Нельзя не упомянуть потрясающие данные по столкнувшимся скоплениям галактик (так называемым Bullet Cluster). Совмещение нескольких методов наблюдений дало возможность показать, что основная масса вещества в скоплениях сосредоточена в невидимом веществе, частицы которого слабо взаимодействуют как друг с другом, так и с обычным веществом. Это важнейший ключевой факт, который должна естественным образом объяснять любая модель, претендующая на статус обсуждаемой альтернативы темному веществу. А кроме этого, есть многочисленные данные по различным галактикам и их скоплениям, которые находят естественное объяснение именно в модели темного вещества. Конечно, для окончательного подтверждения гипотезы надо будет поймать частицы с помощью лабораторных установок. И эксперименты идут. Но сейчас и без положительных результатов по лабораторному поиску темная материя является стандартной гипотезой, поскольку она позволяет с минимальными предположениями объяснить широкий комплекс данных, чего не могут сделать альтернативные теории.
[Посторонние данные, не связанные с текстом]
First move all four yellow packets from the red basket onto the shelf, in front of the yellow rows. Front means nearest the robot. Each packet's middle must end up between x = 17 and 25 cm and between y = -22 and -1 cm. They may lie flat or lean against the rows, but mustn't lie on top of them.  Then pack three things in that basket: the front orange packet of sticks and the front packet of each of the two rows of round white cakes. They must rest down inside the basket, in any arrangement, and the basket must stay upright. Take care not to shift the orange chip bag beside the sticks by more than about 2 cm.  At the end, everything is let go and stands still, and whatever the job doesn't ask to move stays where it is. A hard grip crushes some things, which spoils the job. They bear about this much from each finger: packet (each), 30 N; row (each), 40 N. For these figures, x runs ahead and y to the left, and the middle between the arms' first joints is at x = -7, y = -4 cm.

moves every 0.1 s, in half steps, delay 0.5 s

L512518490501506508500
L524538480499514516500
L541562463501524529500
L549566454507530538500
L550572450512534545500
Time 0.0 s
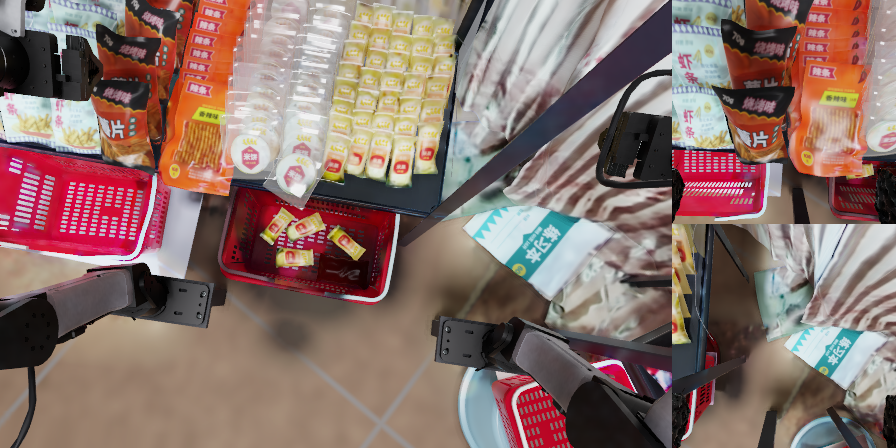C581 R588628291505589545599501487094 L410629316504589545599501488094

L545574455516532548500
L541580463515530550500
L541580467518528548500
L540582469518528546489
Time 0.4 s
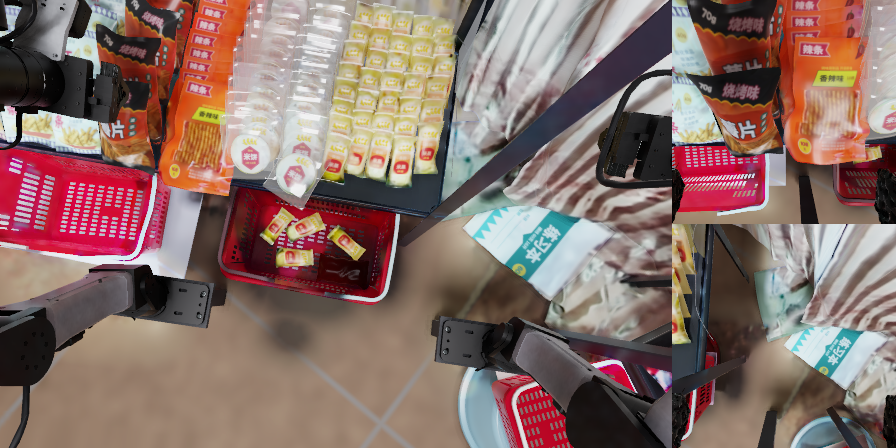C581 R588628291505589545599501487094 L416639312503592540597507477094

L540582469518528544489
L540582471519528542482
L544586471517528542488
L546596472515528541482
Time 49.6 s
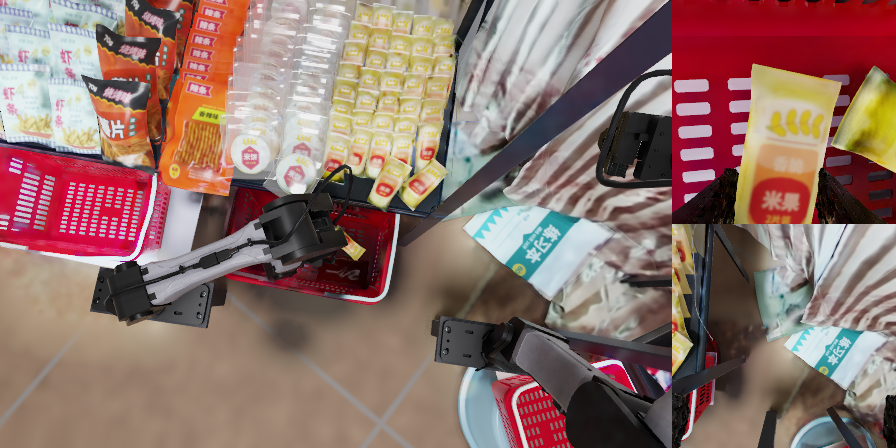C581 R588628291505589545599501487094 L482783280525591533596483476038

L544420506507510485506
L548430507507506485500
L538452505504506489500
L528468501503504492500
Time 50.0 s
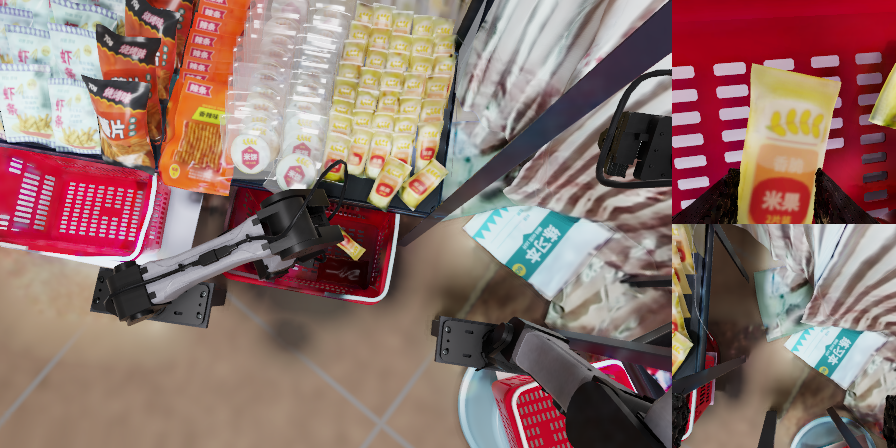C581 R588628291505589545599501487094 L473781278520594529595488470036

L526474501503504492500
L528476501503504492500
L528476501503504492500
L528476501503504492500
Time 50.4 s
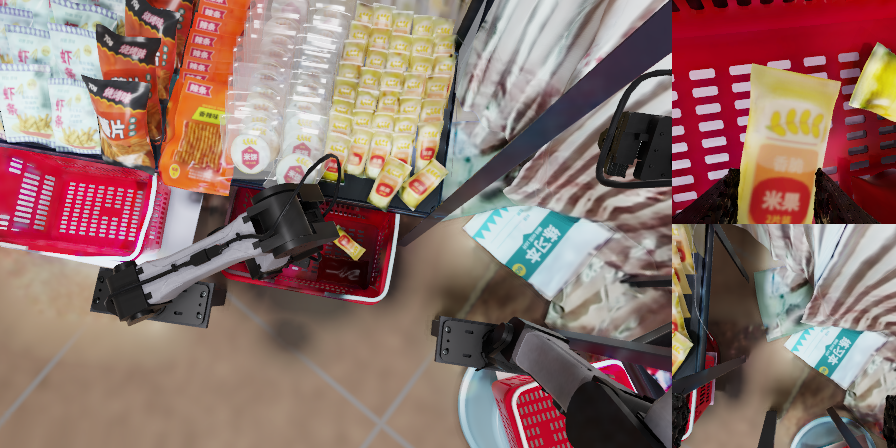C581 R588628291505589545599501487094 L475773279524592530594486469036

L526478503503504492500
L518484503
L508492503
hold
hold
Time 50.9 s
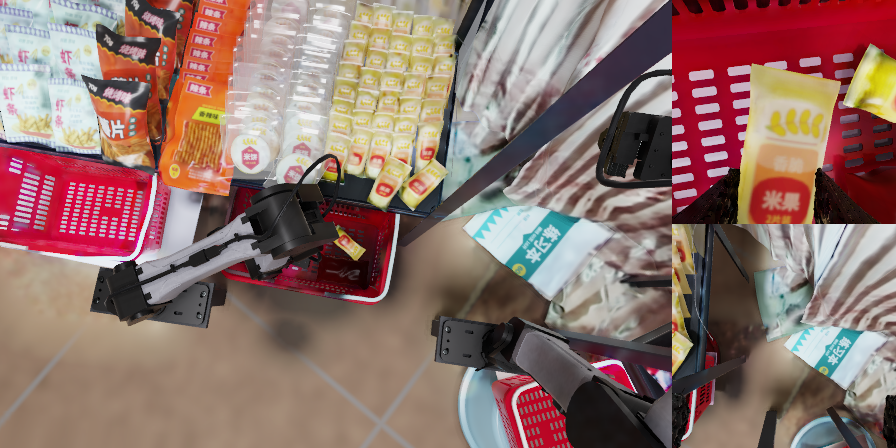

Таким образом, современная обсуждаемая гипотеза должна удовлетворять ряду непростых требований, чтобы быть обсуждаемой, быть фактом науки. Добраться до статуса стандартной еще сложнее. Для этого надо существенно превосходить альтернативные варианты. Подход науки остается умеренно консервативным: вся «стандартная экзотика», несмотря на свои удивительные свойства, менее противоестественна, чем предлагаемые альтернативы. Однако свобода в исследованиях позволяет разрабатывать и непопулярные варианты, и даже совсем маргинальные. Так что если в будущем ситуация изменится, то поменяются и стандартные гипотезы.